Words of Affirmation. Dalam proses bekerja, pasti ada feedback atau mentorship yang diberikan dari atasan ke bawahan atau antar peers, yang mana diperlukan memilih kata-kata yang positif meskipun tidak dalam pencapaian tertentu. Misal di dalam forum meeting atau diskusi kecil, gunakan beberapa pilihan kata yang positif dan bijak sebagai afirmasinya. Kata-kata positif dan bijak ini mampu menyeimbangi kontak fisik yang mungkin lebih mudah untuk diobservasi.

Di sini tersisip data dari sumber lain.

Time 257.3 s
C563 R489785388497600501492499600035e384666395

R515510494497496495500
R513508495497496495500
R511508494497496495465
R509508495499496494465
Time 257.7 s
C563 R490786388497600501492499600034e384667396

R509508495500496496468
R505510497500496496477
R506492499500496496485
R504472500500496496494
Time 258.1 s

Quality Time. Organisasi yang menekankan kolaborasi menyadari betapa waktu tatap muka menunjukkan penghargaan dan keanggotaan di tempat kerja. Tidak ada salahnya menghabiskan waktu bersama mereka di tempat kerja atau (secara profesional) di luar pekerjaan. Ini bisa berarti berkolaborasi dalam sebuah proyek, atau bahkan tim olahraga perusahaan, bahkan dengan mengajak tim keluar untuk makan atau sekadar mampir ke ruang kerjanya untuk melihat bagaimana keadaannya. Intinya, adalah waktu berkualitas itu harus bersifat pribadi.

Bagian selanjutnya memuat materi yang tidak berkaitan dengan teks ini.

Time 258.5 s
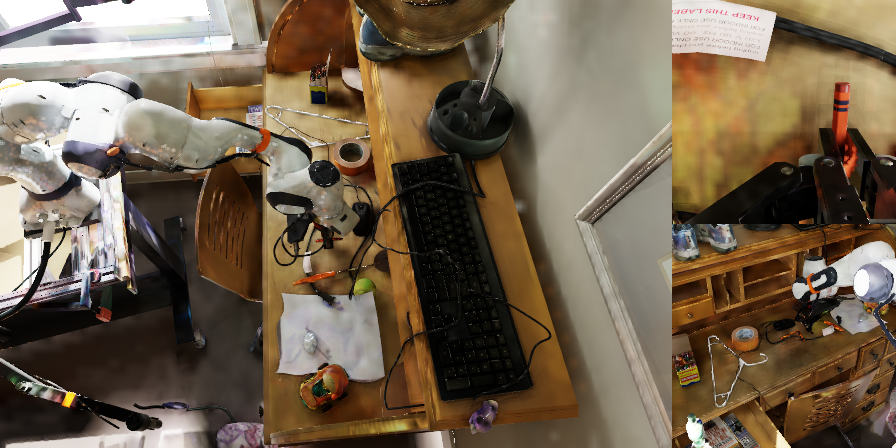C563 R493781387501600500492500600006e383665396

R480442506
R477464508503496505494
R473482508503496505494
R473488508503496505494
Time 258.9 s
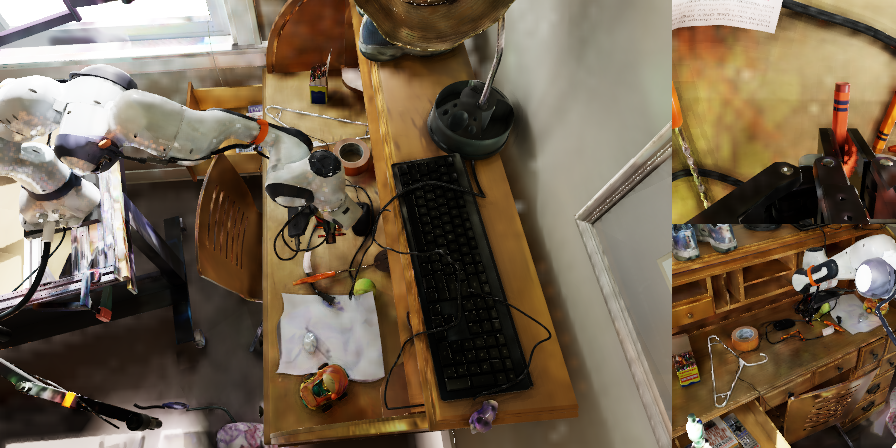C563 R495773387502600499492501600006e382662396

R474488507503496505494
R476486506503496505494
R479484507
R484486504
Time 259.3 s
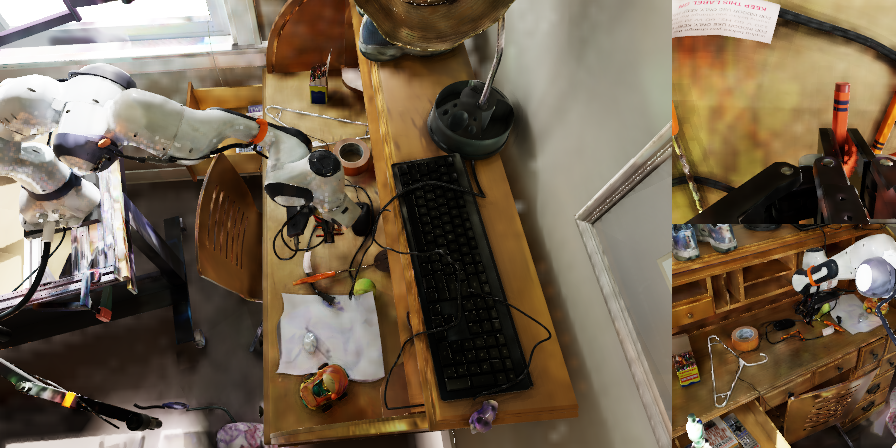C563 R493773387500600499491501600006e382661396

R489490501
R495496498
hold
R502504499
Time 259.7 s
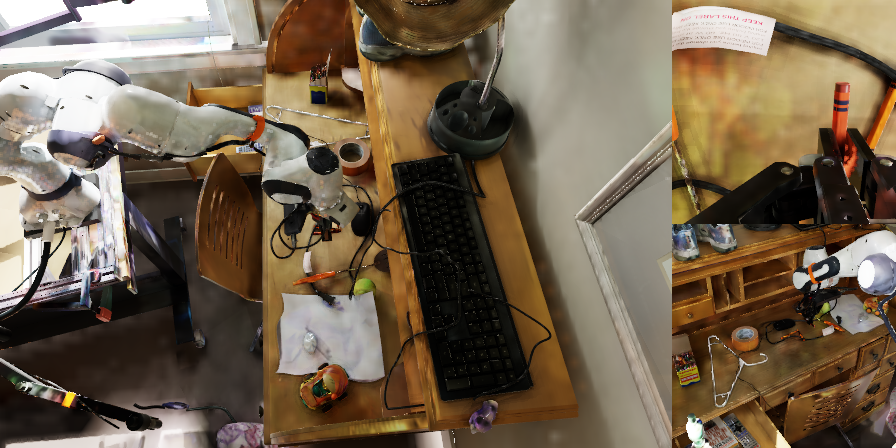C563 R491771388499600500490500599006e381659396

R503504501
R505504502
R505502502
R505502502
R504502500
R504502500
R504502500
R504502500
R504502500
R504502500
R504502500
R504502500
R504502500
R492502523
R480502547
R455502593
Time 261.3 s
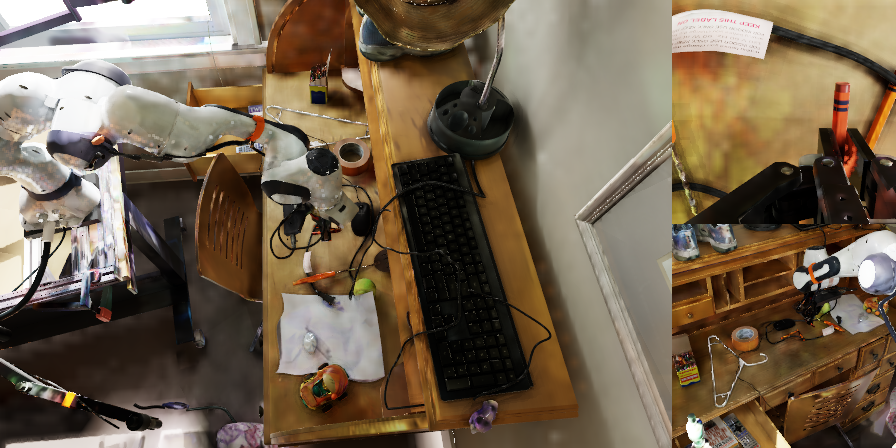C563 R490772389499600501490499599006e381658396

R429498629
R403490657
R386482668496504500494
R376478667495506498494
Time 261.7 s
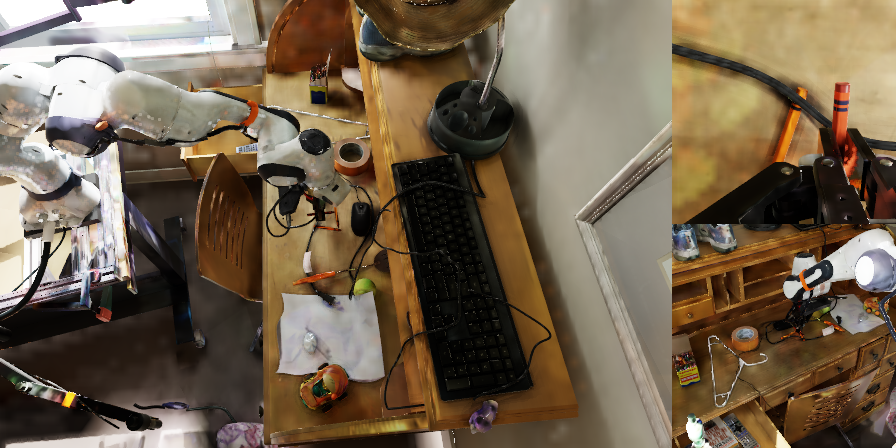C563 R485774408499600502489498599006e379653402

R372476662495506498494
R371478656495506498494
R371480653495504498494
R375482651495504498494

Receiving Gifts. Dalam dunia kerja sering kali “gifts” diterapkan dalam bentuk benefit berupa bonus, insentif, dan lain-lain. Padahal, ada hal sederhana yang bisa kita berikan namun mempunyai “value”. Hadiah di tempat kerja bisa berupa informasi, seperti memberikan manajer atau rekan kerja Anda artikel yang relevan untuk kinerja. Hadiah juga bisa berupa peluang baru dengan memberikan ruang terbuka bersama manajemen untuk kontribusi. Tujuannya adalah untuk memberikan sesuatu yang menunjukkan bahwa atasan mempertimbangkan dan tertarik untuk melanjutkan hubungan kerja yang berkembang.

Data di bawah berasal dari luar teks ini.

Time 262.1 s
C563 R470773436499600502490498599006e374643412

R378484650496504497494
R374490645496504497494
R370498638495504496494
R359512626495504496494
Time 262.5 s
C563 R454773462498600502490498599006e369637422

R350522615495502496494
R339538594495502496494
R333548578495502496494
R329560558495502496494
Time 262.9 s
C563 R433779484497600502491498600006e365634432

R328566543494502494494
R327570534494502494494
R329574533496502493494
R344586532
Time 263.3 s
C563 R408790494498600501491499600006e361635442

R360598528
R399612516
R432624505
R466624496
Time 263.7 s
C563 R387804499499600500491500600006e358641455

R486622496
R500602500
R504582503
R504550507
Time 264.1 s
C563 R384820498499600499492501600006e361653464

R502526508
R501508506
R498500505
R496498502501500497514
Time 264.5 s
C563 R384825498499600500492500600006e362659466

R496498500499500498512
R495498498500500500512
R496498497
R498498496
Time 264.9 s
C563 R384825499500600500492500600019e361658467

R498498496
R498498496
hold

Acts of Service. Beberapa karyawan merasa lebih dihargai dan diakui jika atasan dengan sukarela melayani dengan membantu anggota tim. Beberapa tindakan berbasis layanan bisa sangat membantu, seperti membantu tugas yang urgent, memecahkan masalah teknis, bahkan berbagai makanan, yang pada dasarnya bantuan kecil apa pun untuk membuat hari mereka lebih menyenangkan.
Physical Touch. Sentuhan fisik mungkin cara ini perlu kehati-hatian dalam penerapannya dalam dunia kerja. Kontak fisik ini dapat difokuskan dengan “encouragement touchpoint”, yaitu memberikan dorongan-dorongan pada kontak fisik tertentu. Misal, “high five” untuk selebrasi keberhasilan, kontak mata dan senyuman dalam proses diskusi mendalam, kata-kata apresiasi dan afirmasi terhadap pencapaian tim, baik dalam kerja maupun sisi pribadinya.
Selamat berefleksi dan membangun tim yang solid!